In Figure 12.2, the difficult to measure personality node gets replaced by the car model node. To verify we can measure Car Model as a random variable, let’s be explicit about the mapping of “Car Model” outcomes to real numbers. For example:

$$Y\equiv \{\begin{array}{ll}1,& \text{if customer owns a Toyota Corolla}\\ 2,& \text{if customer owns a Jeep Wrangler}\\ ⋮& ⋮\\ K,& \text{if customer owns the }{K}^{th}\text{car model.}\end{array}$$

⊕Notation notes: $Val(Y)$ represents the set of values that Y can take - i.e. $\{1,2,\dots ,K-1,K\}$. And $|Val(Y)|$ is notation for the number of elements in $Y$. Hence, $|Val(Y)|=K$. We will use $k$ as our index of the elements in $Y$ and therefore, $k=\{1,2,\dots ,K-1,K\}$. In this case, since we are mapping outcomes of $Y$ to the positive integers, it is sometimes customary to refer to each value of $y$ using the notation $y^1,y^2,\dots ,y^K$.

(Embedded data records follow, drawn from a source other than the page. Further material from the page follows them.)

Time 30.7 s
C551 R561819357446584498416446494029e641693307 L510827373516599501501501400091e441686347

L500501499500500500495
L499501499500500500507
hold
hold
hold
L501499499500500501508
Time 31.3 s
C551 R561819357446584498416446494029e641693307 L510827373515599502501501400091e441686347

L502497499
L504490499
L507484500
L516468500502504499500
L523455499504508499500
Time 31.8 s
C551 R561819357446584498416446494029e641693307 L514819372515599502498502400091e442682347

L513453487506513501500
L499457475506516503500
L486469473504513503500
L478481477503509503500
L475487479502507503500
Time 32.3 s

and where $K$ represents the number of different car models. Success! Both nodes of Figure 12.2 satisfy the criteria to be random variables.

12.1.3 Interpreting Graphical Models as Joint Distributions

Mathematically, our goal is to have a joint distribution over the random variables of interest. Once we have that, we can answer any probability query we might have using marginal and conditional distributions (remember Joint Distributions Tell Us Everything). A tabular representation of the joint distribution, $P(X,Y)$ would have this structure:

$X$	$Y$	$P(X,Y)$
$no$	car model $1$	??
$no$	car model $2$	??
$⋮$	$⋮$	$⋮$
$no$	car model $K$	??
$yes$	car model $1$	??
$yes$	car model $2$	??
$⋮$	$⋮$	$⋮$
$yes$	car model $K$	??

For all but very simple models like the one above, a tabular representation of a joint distribution becomes:

⊕Notational Note: The use of three consecutive dots, called an ellipsis, as in these three examples: 1) $\cdots$, 2) $\dots$, or 3) $⋮$, can be read as “and so forth”. The meaning of them is to just continue the pattern that has been established.

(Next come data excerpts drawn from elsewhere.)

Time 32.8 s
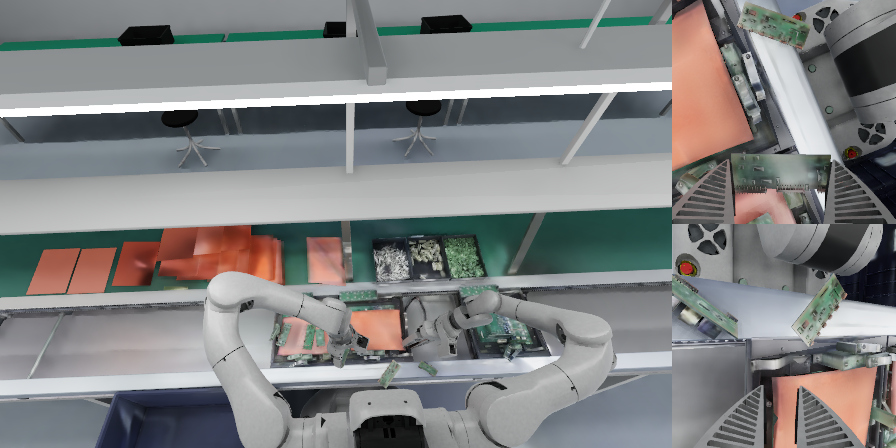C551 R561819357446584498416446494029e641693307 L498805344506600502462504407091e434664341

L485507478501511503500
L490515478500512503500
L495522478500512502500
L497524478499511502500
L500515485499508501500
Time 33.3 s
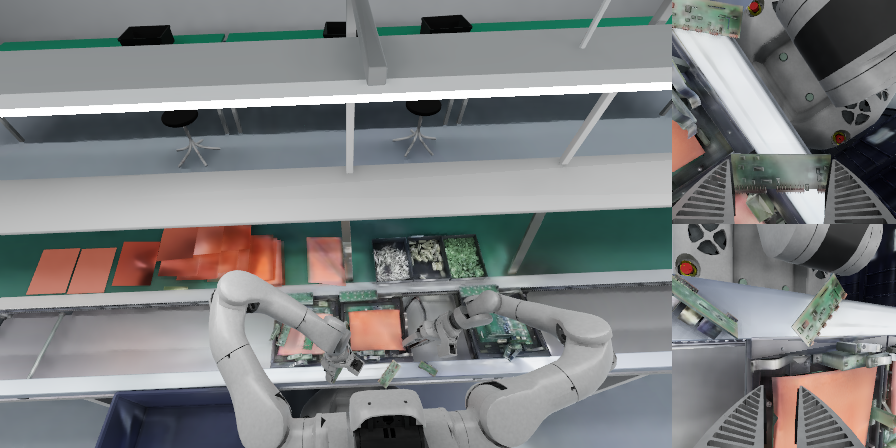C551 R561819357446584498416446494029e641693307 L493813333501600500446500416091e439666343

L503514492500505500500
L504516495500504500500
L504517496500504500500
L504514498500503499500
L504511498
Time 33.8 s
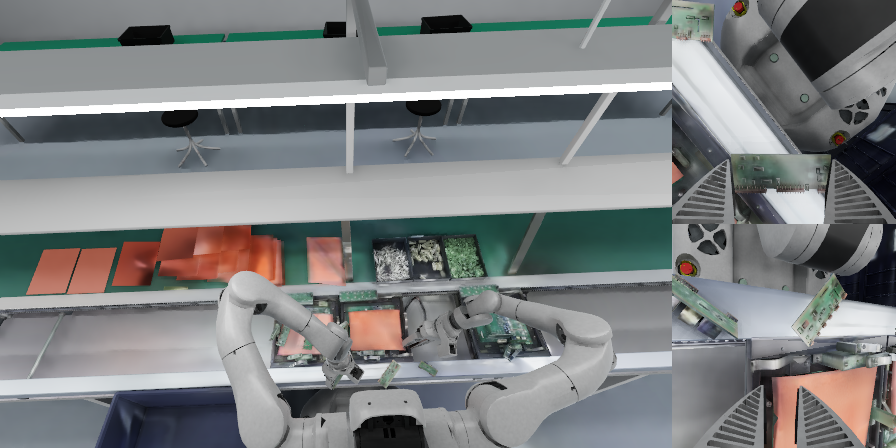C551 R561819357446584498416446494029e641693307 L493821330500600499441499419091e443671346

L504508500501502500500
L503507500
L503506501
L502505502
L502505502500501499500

“unmanageable from every perspective. Computationally, it is very expensive to manipulate and generally too large to store in memory. Cognitively, it is impossible to acquire so many numbers from a human expert; moreover, the [probability] numbers are very small and do not correspond to events that people can reasonable contemplate. Statistically, if we want to learn the distribution from data, we would need ridiculously large amounts of data to estimate the many parameters robustly.” (⊕Koller, Friedman, and Bach 2009Koller, Daphne, Nir Friedman, and Francis Bach. 2009. Probabilistic Graphical Models: Principles and Techniques. MIT press.)

To overcome this, we use a different, more-compact structure - called a Bayesian Network (BN) by fancy people like computer scientists. Bayesian networks are compressed, easier-to-specify recipes for generating a full joint distribution. So, what is a BN? It is a type of graph (i.e. nodes and edges), specifically a directed acyclic graph (DAG), with the following requirements:

Figure 12.3: A graph that is NOT a DAG - it contains a cycle where you can return to any node by following the direction of the edges.

1. All nodes represent random variables. They are drawn using ovals. By convention, a constant is also considered a random variable.
2. All edges are pairs of random variables with a specified direction of ordering.${}^{\ast \ast }$ By convention, the direction is from parent node to child node. ⊕** While not always true, it is usually good to have edges reflecting a causal ordering. For example, it makes sense that an adventurous personality leads a person to prefer this new credit card. Rather than, the new credit card causing a person to become adventurous. Since we are using car model as a proxy for adventurous personality, it makes sense that car model is the parent node. Edges are drawn using arrows where the tail originates from the parent and the tip points to a child.
   
3. Edges are uni-directional, they must only flow in one direction between any two nodes (i.e. directed).
4. The graph is acyclic meaning there are no cycles. In other words, if you were to put your finger on any node and trace a path following the direction of the edges, you would not be able to return to the starting node. Figure 12.3 shows a cycle in a graph - it is NOT a DAG.
5. Any child node’s probability distribution will be expressed as conditional solely on its parents’ values, i.e. $P(child|parent(s))$; as we will see, this assumption is what enables more compact representations of joint distributions.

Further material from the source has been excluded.